A relação entre empregadores e empregados mudou — e mudou porque teve que mudar. Quem ainda não entendeu isso já está a sentir o preço da resistência: perda de talento, desmotivação interna e perda de competitividade. Durante décadas, o mercado era unidirecional: o empregador ditava as regras, o trabalhador aceitava porque tinha poucas alternativas. Esse tempo acabou. Hoje, o talento escolhe. Escolhe onde, como e com quem quer trabalhar. E não é só sobre salário — é sobre propósito, respeito e qualidade de vida.

Empregadores e empregados deixaram de ser lados opostos de uma mesa. São parceiros na construção de valor. Os dois procuram hoje exatamente o mesmo: ambientes de trabalho flexíveis, projetos que tenham significado e a possibilidade de crescer — como profissionais e como pessoas. As empresas que entenderam isso estão a construir equipas mais comprometidas, produtivas e leais. As que continuam presas a modelos hierárquicos, rígidos e desfasados da realidade atual estão a perder terreno a olhos vistos.

Hoje, ninguém quer apenas um emprego. Quer-se uma experiência profissional que faça sentido com os próprios valores, com a própria vida. Quem oferece condições antiquadas perde os melhores, e o mercado não perdoa quem fica para trás.

É preciso perceber de uma vez por todas: não se gere pessoas como se gere máquinas. Não se lidera pela imposição, lidera-se pela influência, pela visão, pelo respeito mútuo. O ativo mais valioso de uma empresa não é a sua tecnologia, nem o seu produto — são as pessoas que a constroem todos os dias. Mas atenção: elas só ficam se quiserem. E a decisão de ficar ou partir já não depende só do que se oferece no contrato — depende do que se vive no dia a dia.

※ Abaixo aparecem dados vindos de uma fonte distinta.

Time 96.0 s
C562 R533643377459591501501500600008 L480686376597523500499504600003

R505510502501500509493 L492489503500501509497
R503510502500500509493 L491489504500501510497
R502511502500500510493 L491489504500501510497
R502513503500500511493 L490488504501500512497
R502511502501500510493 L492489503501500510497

“Proteger quem trabalha de forma independente é, na prática, proteger o futuro dos próprios negócios”.

Com cada vez mais talentos a optarem por ser nómadas digitais ou tralharem como freelancers, por exemplo, quer protege os direitos destes trabalhadores?

Ainda estamos longe de onde devíamos estar. Apesar de haver hoje mais consciência sobre a importância dos freelancers e dos nómadas digitais, a verdade é que a legislação continua, em muitos casos, parada no século passado. Mas não podemos pôr tudo às costas do Estado: isto é também uma questão cultural.

Durante demasiado tempo, tratámos freelancers como mão de obra descartável: úteis enquanto convém, ignorados quando deixam de ser necessários. Esquecemo-nos que, atrás de cada prestação de serviço, existe talento, compromisso e necessidades tão reais quanto as de qualquer trabalhador tradicional.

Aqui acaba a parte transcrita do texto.